持続可能な外食産業の製品向上を目指して
株式会社ダスキン(本社:大阪府吹田市)は、農林水産省が主催する「第30回優良外食産業表彰」において「農林水産大臣賞」を受賞しました。この受賞は、持続可能な事業活動を推進する同社の努力が認められたものです。今回は、ダスキンの環境への配慮に基づく取り組みを詳しく紹介します。
農林水産大臣賞の受賞理由
「優良外食産業表彰」は、農林水産業との連携や消費者ニーズに合わせたサービス提供を行い、環境意識を持った外食事業者を表彰対象としています。ダスキンが受賞した持続可能な事業活動推進部門では、環境に配慮したフードサービスの提供やエシカルメニューの促進、食品廃棄物の抑制・循環利用に関する取り組みが評価されました。
ダスキンが特に注力しているのは、ミスタードーナツ事業におけるリサイクルの取り組みです。
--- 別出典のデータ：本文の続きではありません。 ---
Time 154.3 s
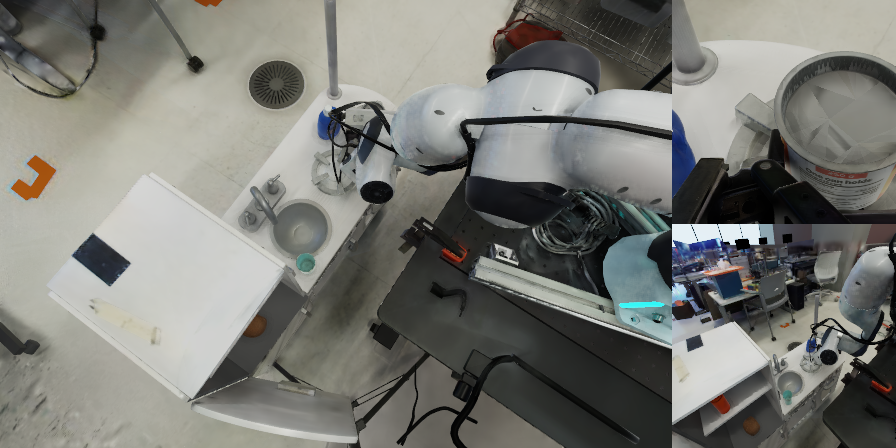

1997年から始めたフライオイルの100%リサイクルは、その一環として実施されています。この取り組みは、使用済みフライオイルを工業用原料やバイオ燃料、飼料に再資源化するものです。このように、循環型社会の実現に向けた実効性の強い施策が評価され、賞をもたらしたと言えるでしょう。
ミスタードーナツの持続可能な取り組み
ダスキンは、ミスタードーナツを中心にした外食事業領域で数多くの環境配慮型の施策を進めています。主な取り組みは以下の通りです:
1.
フライオイルの100%リサイクル(1997年開始)
ミスタードーナツでは、使用済みフライオイルをリサイクルし、工業用原料やボイラー燃料として再利用しています。これにより、店舗から生じる廃棄物を削減し、環境への負荷を軽減しています。
2.
ドーナツの飼料化(2000年開始)
閉店時に残ったドーナツを飼料化する制度を導入し、家畜の飼料として再利用しています。この仕組みは、2025年までに全ミスタードーナツ店舗に拡大される予定です。
3.
廃棄原材料のバイオマス発電利用
物流センターで発生する廃棄原材料をバイオマス発電に活用し、再生可能エネルギーとして利用しています。
4.
食品ロス削減への取り組み
2030年度までに食品ロス量を2000年度の半分に減少させることを目指し、継続的に施策を進めています。
ダスキンの多様な取り組み
ダスキンは持続可能な事業活動にとどまらず、ダイバーシティにも取り組んでいます。多様なキャリアや背景を持つ社員が互いに尊重し合い、最大限の能力を発揮することで、変化する顧客ニーズに応え、新たな価値を創出しています。
さらに、1981年に設立された公益財団法人ダスキン愛の輪基金は、障がい者の自立をサポートする活動を展開しています。特に、創業日である1月27日には、売上の一部を寄付することで、障がい者への支援を行っています。
結論
株式会社ダスキンの持続可能な事業活動の取り組みと「農林水産大臣賞」の受賞は、外食産業における模範的な事例と言えます。これからも、環境に優しい事業モデルを持続可能な形で推進し、美味しい食を通じた新たな価値を提供し続けてほしいと願っています。